My Expected output will look something like this:

One chunk:

Frequently Asked Questions about Big Data

Many questions about big data have yet to be answered in a vendor-neutral way. With so many definitions, opinions run the gamut. Here I will attempt to cut to the heart of the matter by addressing some key questions I often get from readers, clients and industry analysts.

1) What is Big Data?
“Big data” is an all-inclusive term used to describe vast amounts of information. In contrast to traditional structured data which is typically stored in a relational database, big data varies in terms of volume, velocity, and variety. Big data is characteristically generated in large volumes – on the order of terabytes or exabytes of data (starts with 1 and has 18 zeros after it, or 1 million terabytes) per individual data set. Big data is also generated with high velocity – it is collected at frequent intervals – which makes it difficult to analyze (though analyzing it rapidly makes it more valuable).
Or in simple words we can say “Big Data includes data sets whose size is beyond the ability of traditional software tools to capture, manage, and process the data in a reasonable time.”
2) How much data does it take to be called Big Data?
This question cannot be easily answered absolutely. Based on the infrastructure on the market the lower threshold is at about 1 to 3 terabytes.
But using Big Data technologies can be sensible for smaller databases as well, for example if complex mathematical or statistical analyses are run against a database. Netezza offers about 200 built in functions and computer languages like Revolution R or Phyton which can be used in such cases.

Metadata: FAQ


Another Chunck
7) Where is the big data trend going?
Eventually the big data hype will wear off, but studies show that big data adoption will continue to grow. With a projected $16.9B market by 2015 (Wikibon goes even further to say $50B by 2017), it is clear that big data is here to stay. However, the big data talent pool is lagging behind and will need to catch up to the pace of the market. McKinsey & Company estimated in May 2011 that by 2018, the US alone could face a shortage of 140,000 to 190,000 people with deep analytical skills as well as 1.5 million managers and analysts with the know-how to use the analysis of big data to make effective decisions.
The emergence of big data analytics has permanently altered many businesses’ way of looking at data. Big data can take companies down a long road of staff, technology, and data storage augmentation, but the payoff – rapid insight into never-before-examined data – can be huge. As more use cases come to light over the coming years and technologies mature, big data will undoubtedly reach critical mass and will no longer be labeled a trend. Soon it will simply be another mechanism in the BI ecosystem.
8) Who are some of the BIG DATA users?
From cloud companies like Amazon to healthcare companies to financial firms, it seems as if everyone is developing a strategy to use big data. For example, every mobile phone user has a monthly bill which catalogs every call and every text; processing the sheer volume of that data can be challenging. Software logs, remote sensing technologies, information-sensing mobile devices all pose a challenge in terms of the volumes of data created. The size of Big Data can be relative to the size of the enterprise. For some, it may be hundreds of gigabytes, for others, tens or hundreds of terabytes to cause consideration.
9) Data visualization is becoming more popular than ever.
In my opinion, it is absolutely essential for organizations to embrace interactive data visualization tools. Blame or thank big data for that and these tools are amazing. They are helping employees make sense of the never-ending stream of data hitting them faster than ever. Our brains respond much better to visuals than rows on a spreadsheet.
Companies like Amazon, Apple, Facebook, Google, Twitter, Netflix and many others understand the cardinal need to visualize data. And this goes way beyond Excel charts, graphs or even pivot tables. Companies like Tableau Software have allowed non-technical users to create very interactive and imaginative ways to visually represent information.

Metadata: FAQ  

My thought process is being able to gather all the information and split it into chunks, but I don't want titles without their following paragraphs separated, and I also want as much info as possible (max 20K characters) before creating another chunk.

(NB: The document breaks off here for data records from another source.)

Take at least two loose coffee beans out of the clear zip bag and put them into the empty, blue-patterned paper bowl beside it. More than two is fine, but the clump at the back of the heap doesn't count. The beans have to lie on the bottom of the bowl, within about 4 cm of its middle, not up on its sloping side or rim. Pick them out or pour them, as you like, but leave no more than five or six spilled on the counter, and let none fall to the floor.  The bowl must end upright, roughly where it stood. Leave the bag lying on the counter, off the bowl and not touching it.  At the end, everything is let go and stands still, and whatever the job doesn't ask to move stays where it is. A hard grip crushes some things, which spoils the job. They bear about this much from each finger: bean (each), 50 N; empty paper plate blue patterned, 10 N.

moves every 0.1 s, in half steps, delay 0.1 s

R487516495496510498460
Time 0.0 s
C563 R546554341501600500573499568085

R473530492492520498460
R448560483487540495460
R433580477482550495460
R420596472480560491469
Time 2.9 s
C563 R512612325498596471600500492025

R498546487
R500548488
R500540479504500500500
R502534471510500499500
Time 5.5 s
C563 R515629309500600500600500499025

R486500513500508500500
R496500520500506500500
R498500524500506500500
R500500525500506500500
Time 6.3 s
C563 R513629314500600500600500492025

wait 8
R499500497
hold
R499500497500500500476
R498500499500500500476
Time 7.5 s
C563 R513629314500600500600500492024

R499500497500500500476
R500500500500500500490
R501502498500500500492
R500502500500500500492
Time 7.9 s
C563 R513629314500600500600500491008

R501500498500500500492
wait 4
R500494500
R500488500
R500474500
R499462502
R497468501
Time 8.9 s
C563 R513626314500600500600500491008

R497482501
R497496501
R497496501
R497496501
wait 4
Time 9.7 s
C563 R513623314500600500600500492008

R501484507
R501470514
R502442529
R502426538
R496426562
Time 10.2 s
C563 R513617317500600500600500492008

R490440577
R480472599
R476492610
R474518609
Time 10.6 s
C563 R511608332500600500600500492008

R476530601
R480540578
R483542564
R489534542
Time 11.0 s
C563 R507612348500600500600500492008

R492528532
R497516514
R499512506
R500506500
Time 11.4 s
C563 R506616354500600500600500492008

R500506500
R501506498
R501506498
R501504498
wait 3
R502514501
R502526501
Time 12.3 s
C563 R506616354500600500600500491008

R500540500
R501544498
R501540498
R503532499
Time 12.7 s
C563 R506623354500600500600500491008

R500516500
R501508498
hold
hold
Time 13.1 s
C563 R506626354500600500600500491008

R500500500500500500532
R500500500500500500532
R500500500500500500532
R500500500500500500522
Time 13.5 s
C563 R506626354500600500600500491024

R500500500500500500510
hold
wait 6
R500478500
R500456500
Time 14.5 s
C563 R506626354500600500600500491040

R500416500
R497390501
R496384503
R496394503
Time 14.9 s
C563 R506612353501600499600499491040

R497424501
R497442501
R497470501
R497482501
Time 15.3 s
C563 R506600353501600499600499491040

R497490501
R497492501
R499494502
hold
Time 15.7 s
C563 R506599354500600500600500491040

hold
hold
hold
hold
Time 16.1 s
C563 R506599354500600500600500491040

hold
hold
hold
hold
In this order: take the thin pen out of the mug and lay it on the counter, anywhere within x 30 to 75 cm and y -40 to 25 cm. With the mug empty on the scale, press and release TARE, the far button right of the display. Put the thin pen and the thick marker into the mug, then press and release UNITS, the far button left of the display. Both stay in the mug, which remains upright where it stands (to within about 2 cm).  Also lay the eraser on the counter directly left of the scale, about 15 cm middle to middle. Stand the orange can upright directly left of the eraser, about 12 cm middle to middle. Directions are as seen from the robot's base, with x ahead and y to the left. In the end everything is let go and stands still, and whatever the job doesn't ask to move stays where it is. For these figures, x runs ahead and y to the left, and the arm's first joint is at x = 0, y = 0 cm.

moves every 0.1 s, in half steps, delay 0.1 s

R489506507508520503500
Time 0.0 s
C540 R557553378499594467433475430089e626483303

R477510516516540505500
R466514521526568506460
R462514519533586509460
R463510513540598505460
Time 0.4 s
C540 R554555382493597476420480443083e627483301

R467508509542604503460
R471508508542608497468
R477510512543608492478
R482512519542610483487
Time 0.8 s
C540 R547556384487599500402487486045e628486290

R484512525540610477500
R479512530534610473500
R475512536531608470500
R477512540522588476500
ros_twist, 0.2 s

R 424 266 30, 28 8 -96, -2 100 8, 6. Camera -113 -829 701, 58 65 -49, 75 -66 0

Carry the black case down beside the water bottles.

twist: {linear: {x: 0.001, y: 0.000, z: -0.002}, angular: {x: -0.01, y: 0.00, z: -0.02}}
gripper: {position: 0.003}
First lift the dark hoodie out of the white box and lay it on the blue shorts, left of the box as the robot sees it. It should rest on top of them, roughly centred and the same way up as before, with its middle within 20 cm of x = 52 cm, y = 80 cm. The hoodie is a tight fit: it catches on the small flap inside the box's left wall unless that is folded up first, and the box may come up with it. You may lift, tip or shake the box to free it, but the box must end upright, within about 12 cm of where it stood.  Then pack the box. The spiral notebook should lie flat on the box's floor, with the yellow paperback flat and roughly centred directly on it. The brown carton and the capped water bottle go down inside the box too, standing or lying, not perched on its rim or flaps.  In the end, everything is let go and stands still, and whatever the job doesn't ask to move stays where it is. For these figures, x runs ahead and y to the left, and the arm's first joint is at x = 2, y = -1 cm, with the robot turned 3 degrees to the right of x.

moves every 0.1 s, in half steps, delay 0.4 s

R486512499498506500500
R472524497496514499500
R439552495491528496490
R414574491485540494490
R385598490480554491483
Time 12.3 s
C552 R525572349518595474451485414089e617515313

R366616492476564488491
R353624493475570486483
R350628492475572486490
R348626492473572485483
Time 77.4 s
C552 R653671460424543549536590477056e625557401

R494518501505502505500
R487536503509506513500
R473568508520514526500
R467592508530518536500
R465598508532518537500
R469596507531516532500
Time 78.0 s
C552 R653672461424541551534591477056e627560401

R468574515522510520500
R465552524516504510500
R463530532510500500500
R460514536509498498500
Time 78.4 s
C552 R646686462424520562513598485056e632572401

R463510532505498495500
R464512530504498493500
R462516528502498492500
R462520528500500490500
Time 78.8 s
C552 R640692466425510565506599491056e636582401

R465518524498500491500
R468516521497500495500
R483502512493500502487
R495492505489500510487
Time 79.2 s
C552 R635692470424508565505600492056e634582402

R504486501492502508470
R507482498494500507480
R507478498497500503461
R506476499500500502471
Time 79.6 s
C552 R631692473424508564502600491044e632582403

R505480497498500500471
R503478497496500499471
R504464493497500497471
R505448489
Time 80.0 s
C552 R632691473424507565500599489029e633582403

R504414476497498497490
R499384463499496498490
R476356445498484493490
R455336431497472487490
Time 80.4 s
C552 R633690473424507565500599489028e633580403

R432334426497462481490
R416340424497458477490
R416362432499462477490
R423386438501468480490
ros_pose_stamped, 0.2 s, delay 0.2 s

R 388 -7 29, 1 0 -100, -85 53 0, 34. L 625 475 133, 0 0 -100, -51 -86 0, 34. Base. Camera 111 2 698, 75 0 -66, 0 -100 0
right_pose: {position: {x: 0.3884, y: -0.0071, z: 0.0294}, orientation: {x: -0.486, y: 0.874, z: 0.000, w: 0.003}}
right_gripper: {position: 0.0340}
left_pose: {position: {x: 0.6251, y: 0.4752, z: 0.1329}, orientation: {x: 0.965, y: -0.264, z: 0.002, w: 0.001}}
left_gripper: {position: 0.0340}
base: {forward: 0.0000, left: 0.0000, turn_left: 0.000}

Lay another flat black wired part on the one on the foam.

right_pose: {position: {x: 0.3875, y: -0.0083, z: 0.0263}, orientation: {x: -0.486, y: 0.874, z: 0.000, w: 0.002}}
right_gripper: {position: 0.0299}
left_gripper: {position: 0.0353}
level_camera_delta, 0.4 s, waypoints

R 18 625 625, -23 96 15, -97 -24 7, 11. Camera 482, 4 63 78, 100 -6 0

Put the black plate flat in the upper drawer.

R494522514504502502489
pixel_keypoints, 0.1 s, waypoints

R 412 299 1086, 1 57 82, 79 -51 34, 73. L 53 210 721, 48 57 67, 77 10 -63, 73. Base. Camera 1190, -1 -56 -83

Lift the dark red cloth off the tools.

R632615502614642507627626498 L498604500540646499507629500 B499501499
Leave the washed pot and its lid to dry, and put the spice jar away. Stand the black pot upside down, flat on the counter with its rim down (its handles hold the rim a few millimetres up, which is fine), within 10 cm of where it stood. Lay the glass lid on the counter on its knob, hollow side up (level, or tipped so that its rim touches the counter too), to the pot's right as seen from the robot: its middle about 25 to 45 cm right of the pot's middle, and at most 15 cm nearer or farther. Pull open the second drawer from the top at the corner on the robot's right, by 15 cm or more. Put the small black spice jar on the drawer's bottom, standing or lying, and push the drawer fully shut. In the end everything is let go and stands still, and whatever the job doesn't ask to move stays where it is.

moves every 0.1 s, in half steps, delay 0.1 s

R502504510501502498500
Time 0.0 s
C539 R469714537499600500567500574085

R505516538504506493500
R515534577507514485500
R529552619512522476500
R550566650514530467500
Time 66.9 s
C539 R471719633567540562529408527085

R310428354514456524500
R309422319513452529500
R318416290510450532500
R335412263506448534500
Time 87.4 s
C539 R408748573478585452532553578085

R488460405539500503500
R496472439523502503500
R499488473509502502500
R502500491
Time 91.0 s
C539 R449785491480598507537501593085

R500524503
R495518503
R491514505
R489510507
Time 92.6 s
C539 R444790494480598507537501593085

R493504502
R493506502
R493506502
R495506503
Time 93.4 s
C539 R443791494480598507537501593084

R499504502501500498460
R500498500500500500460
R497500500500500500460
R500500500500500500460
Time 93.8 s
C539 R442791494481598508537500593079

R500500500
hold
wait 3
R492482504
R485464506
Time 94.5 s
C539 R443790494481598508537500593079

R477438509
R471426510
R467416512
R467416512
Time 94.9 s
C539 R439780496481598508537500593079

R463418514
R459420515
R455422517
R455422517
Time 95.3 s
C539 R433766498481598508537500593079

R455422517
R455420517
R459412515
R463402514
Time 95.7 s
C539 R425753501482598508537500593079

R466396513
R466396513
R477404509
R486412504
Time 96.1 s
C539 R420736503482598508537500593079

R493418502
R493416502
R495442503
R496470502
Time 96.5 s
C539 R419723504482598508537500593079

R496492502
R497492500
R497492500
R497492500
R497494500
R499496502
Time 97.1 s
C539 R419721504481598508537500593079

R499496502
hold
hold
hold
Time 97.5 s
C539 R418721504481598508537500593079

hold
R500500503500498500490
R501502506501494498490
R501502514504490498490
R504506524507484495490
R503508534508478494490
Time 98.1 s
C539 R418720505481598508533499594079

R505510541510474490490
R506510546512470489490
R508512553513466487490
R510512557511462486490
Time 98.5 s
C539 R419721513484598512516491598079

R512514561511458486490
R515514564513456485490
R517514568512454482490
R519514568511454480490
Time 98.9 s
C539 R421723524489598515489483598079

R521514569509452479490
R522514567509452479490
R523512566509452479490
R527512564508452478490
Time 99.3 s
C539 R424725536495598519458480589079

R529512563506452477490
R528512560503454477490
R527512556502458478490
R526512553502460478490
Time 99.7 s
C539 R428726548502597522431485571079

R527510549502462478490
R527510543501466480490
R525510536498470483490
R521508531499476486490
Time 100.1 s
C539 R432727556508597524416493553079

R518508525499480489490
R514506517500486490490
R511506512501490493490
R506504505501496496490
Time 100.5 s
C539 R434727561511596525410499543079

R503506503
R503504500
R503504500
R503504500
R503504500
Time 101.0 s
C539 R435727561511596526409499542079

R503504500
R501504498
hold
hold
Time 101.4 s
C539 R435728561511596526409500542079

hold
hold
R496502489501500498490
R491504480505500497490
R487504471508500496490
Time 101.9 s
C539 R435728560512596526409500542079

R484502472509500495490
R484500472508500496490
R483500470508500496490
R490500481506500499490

I would also like to save these chunks and their meta data. Is there a function in LangChain to do this?

I am open to hearing not to do this in LangChain for efficiency reasons.


Solution

  • check this super amazing HTML chunking package :package: pip install html_chunking

    • Our HTML chunking algorithm operates through a well-structured process that involves several key stages, each tailored to efficiently chunk and merge HTML content while adhering to a token limit. This approach is highly suitable for scenarios where token limitations are critical, and the need for accurate HTML parsing is paramount, especially in tasks like web automation or navigation where HTML content serves as input.

    • For those of you who are interested in this, here's a demo

    from html_chunking import get_html_chunks
    merged_chunks = get_html_chunks(your_html_string_here, max_tokens=1000, is_clean_html=True, attr_cutoff_len=25)
    merged_chunks
    
    • The output should consists of several HTML chunks, where each chunk contains valid HTML code with preserved structure and attributes (from root node all the way down to current node), and any excessively long attributes are truncated to the specified length.

    Check out the html_chunking PYPI page and our Github page for more example DEMO!!

    • For those who are investigating the BEST way of chunking HTML for web automation or any other web agent tasks, you should definitely try html_chunking!!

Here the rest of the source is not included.